I would like to give an explicit description of the first derived functor of familiar functors. Let me start with an example to explain what I need exactly.
Fix a group $G$ and consider the category of (left) $G$-modules. Let us compute the first right derived functor of the functor of invariants $\cdot^G$ (which is covariant and left exact), in the following manner.
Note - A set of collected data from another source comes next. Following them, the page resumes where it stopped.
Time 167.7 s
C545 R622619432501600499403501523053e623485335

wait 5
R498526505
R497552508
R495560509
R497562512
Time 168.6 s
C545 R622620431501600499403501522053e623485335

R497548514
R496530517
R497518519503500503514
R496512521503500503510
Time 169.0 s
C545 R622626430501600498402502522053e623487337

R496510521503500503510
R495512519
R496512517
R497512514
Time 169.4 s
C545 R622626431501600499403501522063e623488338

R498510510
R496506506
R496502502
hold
Take an exact sequence $$0\to M'\to M\to M''\to 0$$ of $G$-modules (I will assume that $M'\subseteq M$ to simplify notation). Take $m''\in M''^G$ and ask when it comes from an invariant of $M$. To do this we lift $m''$ to an $m\in M$ chosen randomly. Now we would want $m-gm=0$ for every $g\in G$, so consider the function $G\to M'$ defined by $g\mapsto m_g:=m-gm$. The key point here is that since $m$ and $gm$ map to the same $m''$, the function is $M'$-valued. Now the standard step is to observe that the following "cocycle condition" is satisfied: $$m_g+gm_h=m_{gh}$$ and hence define $$Z^1(M',G):=\{a:G\to M'|\ a_g+ga_h=a_{gh}\}$$ ($a_g=a(g)$).
Question 1: why couldn't we simply define $$Z^1(M',G):=\{a:G\to M'\}?$$ I ask this, because with other functors I found hard if not impossible to find an appropriate cocycle condition.
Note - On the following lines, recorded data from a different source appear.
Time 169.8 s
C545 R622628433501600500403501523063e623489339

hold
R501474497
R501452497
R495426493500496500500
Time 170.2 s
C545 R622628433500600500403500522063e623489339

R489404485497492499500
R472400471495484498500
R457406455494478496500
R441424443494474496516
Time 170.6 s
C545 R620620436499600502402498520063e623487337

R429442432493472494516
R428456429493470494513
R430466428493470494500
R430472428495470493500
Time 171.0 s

One then proceeds to define the boundaries, but those I found straightforward so I won't explain them in detail. Turns out: $$B^1(M',G):=\{a:g\to M'|\ \exists m'\in M': a(g)=m'_g\}.$$
Question 2: if the answer to 1 is yes, then it could well be that the $H^1$ obtained as above (that is, take all the functions) and the standard one (take the functions satisfiying the cocycle condition) are the first strictly smaller than the second, so the first one can't be the right cohomology... where does it break? It seems to me that both satisfy the usual properties (functoriality, long exact sequence,...). This has to do with the universal $\delta$-functor stuff, but then how do I check that the first one is the right cohomology?
Let me try to carry this out in another example. Take the category of abelian groups (or modules over a ring) and consider the functor $\text{Hom}(P,\cdot)$ (so I am trying to define $\text{Ext}$). Again this is left exact and covariant. Start from $$0\to M'\to M\to M''\to 0.$$ If I take $f:P\to M''$, I can lift it to a function $\bar{f}:P\to M$. The condition for it to be a homomorphism is $$\bar{f}(p+q)-\bar{f}(p)-\bar{f}(q)=0$$ for any $p,q\in P$, so as before I construct the obstruction $F:P\times P\to M'$ given by $$F(p,q)=\bar{f}(p+q)-\bar{f}(p)-\bar{f}(q).$$ This is $M'$-valued for the usual reasons.
Question 3: what is the "cocycle condition" here? I couldn't come up with any.
On the other hand, the boundaries are again quite obvious to define.